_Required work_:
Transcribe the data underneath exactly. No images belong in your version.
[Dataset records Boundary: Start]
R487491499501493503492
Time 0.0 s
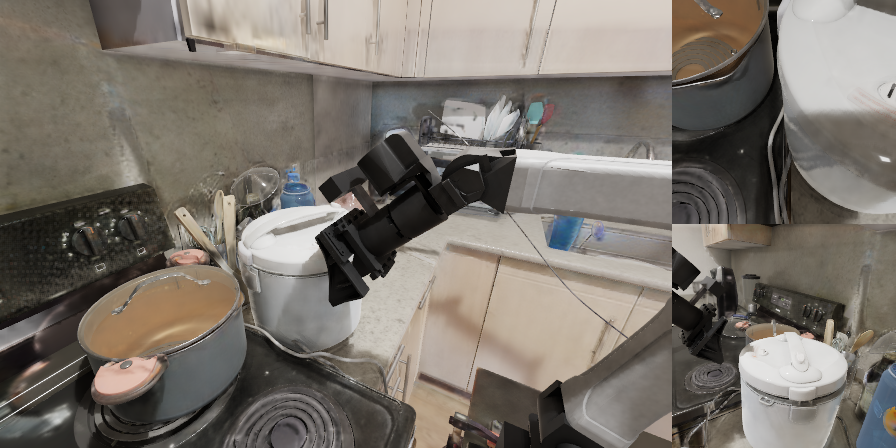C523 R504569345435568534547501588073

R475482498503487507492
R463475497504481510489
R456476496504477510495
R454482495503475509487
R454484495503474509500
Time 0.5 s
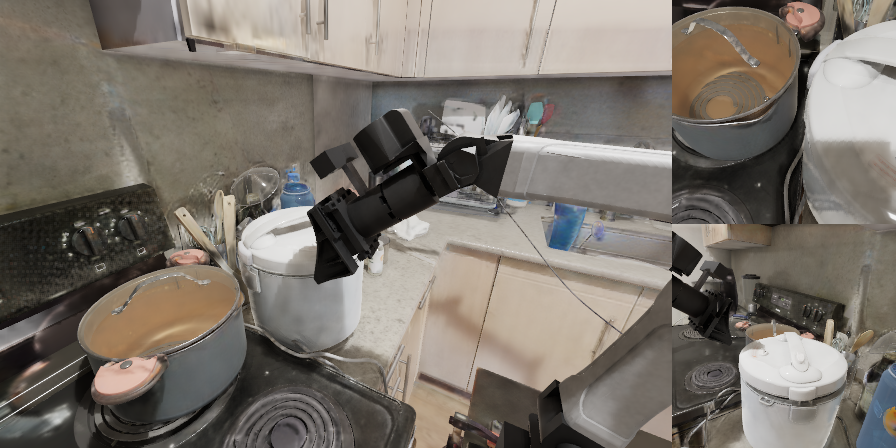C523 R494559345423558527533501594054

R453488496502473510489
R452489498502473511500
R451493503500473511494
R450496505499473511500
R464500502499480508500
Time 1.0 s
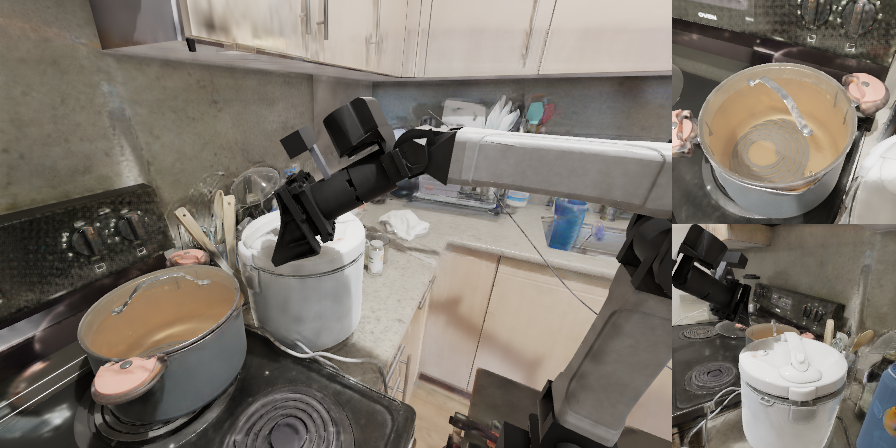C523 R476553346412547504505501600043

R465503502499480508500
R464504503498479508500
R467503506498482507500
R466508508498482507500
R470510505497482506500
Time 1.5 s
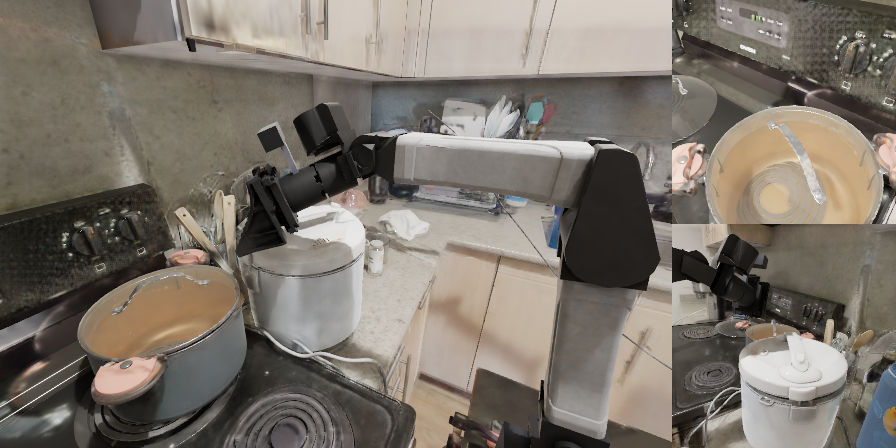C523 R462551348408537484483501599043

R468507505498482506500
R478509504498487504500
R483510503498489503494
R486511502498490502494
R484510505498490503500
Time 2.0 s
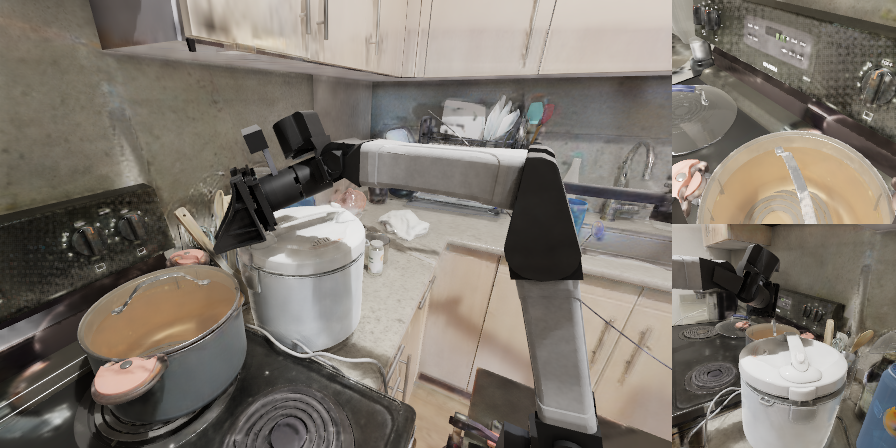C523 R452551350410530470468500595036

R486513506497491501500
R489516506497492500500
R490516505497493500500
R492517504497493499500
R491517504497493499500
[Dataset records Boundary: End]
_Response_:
R487491499501493503492
Time 0.0 s
C523 R504569345435568534547501588073

R475482498503487507492
R463475497504481510489
R456476496504477510495
R454482495503475509487
R454484495503474509500
Time 0.5 s
C523 R494559345423558527533501594054

R453488496502473510489
R452489498502473511500
R451493503500473511494
R450496505499473511500
R464500502499480508500
Time 1.0 s
C523 R476553346412547504505501600043

R465503502499480508500
R464504503498479508500
R467503506498482507500
R466508508498482507500
R470510505497482506500
Time 1.5 s
C523 R462551348408537484483501599043

R468507505498482506500
R478509504498487504500
R483510503498489503494
R486511502498490502494
R484510505498490503500
Time 2.0 s
C523 R452551350410530470468500595036

R486513506497491501500
R489516506497492500500
R490516505497493500500
R492517504497493499500
R491517504497493499500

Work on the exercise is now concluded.